Agony in the Digital Garden

Our first class session revealed much in terms of the vast range of technological literacy(s) among us that may represent the technological literacy of society at large.  But our trepidations with using computers—nowadays more so with various software/programs/applications than actual hardware—are rather difficult to pin down.  In any historical trajectory, the first place we tend to go to is to look at how Plato, in his Socratic dialogue Phaedrus, is anxious of the new technology of writing, and what it does to the originary speech.  As Walter Ong asserts in citing himself, “Plato’s objections against writing are essentially the very same objections commonly urged today against computers by those who object to them” (“Writing is a Technology” 27).  Because he’s a preeminent scholar of orality, I’m inclined to believe Ong’s analysis—after all, he had spent his whole academic career researching the subject.  However, because he is the same scholar who has made backhanded comments on Native American oral communication in saying that:

There is hardly an oral culture or a predominantly oral culture left in the world today that is not somehow aware of the vast complex powers forever inaccessible without literacy.  This awareness is agony for persons rooted in primary orality, who want literacy passionately but who also know very well that moving into the exciting world of literacy means leaving behind much that is exciting and deeply loved in the earlier oral world.  We have to die to continue living” (Orality and Literacy 15),

I’m not sure that I trust his analysis completely.  Besides the absolutism that Condescends-Other-Cultures prescribes for orality and textuality, his theory here is presumptive in the melodramatic “agony” of oral folk of which he is not a part, not to mention fatalistic in their assimilation due to inability to survive otherwise.  Another reason Ong’s theories are problematic is that they tend to overlook what happens in between Plato’s 4th century B.C.E. and today.

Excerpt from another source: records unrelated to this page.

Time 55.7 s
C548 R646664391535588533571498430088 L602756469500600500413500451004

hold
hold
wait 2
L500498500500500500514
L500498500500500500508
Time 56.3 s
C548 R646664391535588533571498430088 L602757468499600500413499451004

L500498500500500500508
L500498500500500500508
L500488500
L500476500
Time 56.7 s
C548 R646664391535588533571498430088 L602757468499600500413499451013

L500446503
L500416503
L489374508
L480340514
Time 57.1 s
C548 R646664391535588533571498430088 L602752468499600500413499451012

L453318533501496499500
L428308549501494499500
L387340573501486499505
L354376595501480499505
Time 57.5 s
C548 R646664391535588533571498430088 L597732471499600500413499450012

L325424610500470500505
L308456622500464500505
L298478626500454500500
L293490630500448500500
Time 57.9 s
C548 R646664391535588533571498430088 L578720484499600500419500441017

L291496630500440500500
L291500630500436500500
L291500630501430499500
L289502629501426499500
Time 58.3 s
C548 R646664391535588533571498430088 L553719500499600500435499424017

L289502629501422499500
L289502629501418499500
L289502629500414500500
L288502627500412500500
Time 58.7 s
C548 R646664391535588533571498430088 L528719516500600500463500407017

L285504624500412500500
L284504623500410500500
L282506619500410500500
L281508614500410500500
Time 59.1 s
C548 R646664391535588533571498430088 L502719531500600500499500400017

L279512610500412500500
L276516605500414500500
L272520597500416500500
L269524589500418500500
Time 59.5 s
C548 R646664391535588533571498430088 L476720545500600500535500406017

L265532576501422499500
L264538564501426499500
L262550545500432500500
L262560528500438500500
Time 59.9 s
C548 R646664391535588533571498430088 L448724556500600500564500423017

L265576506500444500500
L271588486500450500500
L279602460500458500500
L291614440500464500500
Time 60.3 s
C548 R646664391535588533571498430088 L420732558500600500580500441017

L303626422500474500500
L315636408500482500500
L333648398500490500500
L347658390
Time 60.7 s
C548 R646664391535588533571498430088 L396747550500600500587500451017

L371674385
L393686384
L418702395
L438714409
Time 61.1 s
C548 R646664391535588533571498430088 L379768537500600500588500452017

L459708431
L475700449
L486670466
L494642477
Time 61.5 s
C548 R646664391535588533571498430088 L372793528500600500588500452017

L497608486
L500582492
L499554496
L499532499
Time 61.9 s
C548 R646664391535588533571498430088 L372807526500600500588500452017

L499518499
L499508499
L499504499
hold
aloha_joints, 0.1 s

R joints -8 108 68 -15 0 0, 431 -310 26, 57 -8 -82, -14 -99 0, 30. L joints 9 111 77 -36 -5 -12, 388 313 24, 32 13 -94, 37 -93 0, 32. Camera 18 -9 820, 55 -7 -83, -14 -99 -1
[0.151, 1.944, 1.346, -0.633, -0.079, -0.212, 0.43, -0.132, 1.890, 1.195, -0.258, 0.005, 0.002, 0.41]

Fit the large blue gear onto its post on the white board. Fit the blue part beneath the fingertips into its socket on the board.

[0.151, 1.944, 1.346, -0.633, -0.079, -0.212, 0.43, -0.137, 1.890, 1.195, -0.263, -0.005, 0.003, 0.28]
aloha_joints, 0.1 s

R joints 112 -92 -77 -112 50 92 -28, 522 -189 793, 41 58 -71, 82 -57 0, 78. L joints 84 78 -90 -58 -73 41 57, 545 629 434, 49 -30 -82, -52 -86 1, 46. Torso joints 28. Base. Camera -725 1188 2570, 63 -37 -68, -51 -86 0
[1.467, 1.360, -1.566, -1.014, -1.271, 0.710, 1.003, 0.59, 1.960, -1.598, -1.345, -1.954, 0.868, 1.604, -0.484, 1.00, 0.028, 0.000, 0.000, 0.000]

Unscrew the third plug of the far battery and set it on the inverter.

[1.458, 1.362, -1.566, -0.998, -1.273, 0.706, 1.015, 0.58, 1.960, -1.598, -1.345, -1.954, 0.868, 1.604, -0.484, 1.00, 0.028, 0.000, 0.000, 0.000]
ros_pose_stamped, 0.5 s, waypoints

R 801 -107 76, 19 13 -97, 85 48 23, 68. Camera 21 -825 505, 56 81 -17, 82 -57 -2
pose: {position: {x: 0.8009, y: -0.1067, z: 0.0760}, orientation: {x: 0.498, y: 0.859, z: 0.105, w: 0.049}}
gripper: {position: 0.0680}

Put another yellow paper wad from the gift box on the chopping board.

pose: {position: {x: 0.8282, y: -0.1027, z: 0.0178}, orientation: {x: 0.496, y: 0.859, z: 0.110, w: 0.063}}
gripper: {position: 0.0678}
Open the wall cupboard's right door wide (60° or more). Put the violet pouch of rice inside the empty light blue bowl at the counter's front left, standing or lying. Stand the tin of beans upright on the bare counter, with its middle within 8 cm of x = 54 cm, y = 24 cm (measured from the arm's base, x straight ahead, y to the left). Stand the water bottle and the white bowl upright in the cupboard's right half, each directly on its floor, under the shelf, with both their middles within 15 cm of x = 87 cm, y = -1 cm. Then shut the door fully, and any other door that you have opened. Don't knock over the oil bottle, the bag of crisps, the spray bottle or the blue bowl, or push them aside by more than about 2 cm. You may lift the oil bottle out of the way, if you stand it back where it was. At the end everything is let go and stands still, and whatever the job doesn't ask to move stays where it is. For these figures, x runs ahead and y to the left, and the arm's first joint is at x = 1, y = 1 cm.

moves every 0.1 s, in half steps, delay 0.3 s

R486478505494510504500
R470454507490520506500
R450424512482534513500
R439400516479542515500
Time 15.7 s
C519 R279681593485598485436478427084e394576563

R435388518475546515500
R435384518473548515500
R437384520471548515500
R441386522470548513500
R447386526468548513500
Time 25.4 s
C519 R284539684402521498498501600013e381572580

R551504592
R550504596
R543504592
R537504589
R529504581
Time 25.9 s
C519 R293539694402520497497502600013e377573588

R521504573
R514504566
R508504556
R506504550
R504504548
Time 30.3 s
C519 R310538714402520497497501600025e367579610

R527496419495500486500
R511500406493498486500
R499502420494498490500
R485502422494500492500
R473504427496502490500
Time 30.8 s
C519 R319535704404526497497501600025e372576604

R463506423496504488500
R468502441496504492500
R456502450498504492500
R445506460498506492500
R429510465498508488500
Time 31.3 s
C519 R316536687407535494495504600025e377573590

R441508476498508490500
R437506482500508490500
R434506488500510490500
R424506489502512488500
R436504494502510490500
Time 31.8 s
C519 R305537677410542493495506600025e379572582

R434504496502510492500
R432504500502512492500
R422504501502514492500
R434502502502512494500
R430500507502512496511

On the other hand, a more grounded look into the various nuances of textuality’s evolutions can be found in the work of Dennis Barron, who says that “the computer is simply the latest step in a long line of writing technologies” (“Literacy and Access” 118).  Barron takes us through an evolution of tools from the pencil to the telephone to the computer, and even provides a study of their original utilities, which apparently were not meant to be as writing utensils.  Just like previous technologies, he suggests, the computer was originally intended for more mathematical computations, and not necessarily invented to be conducive of reading/writing/literacy.

The biggest difference seems to be that using computers for literacy activities is more multimodal in terms of the number of skills that we have to use.  Reading a book, writing with a pencil, or speaking on the telephone are relatively more simple tasks and modalities compared to learning how to navigate course management systems such as Moodle or blogging on WordPress.  To jump on Barron’s idea, this is “the flexibility of digitised text” (117).  If the pencil and telephone are modern inventions, the computer and interwebs are postmodern inventions.  The difficulty we have with teaching writing in a digital age, then, is that we’re not just learning how to hold a new tool with our fingers to write cursive or speak clearly into the correct end of the tool, but we are learning to be aware of available navigation from link to link in doing our research, or the many Microsoft Word icons and features that do various tasks, and must constantly, because of their rapid creation, not only learn our way around new software and digital applications, but also (re)learn updated versions of existing ones dot dot dot.